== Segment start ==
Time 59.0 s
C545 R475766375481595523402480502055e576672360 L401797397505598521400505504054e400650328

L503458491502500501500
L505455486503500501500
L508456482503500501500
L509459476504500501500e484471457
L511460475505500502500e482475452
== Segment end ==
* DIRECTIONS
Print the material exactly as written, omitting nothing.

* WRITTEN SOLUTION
Time 59.0 s
C545 R475766375481595523402480502055e576672360 L401797397505598521400505504054e400650328

L503458491502500501500
L505455486503500501500
L508456482503500501500
L509459476504500501500e484471457
L511460475505500502500e482475452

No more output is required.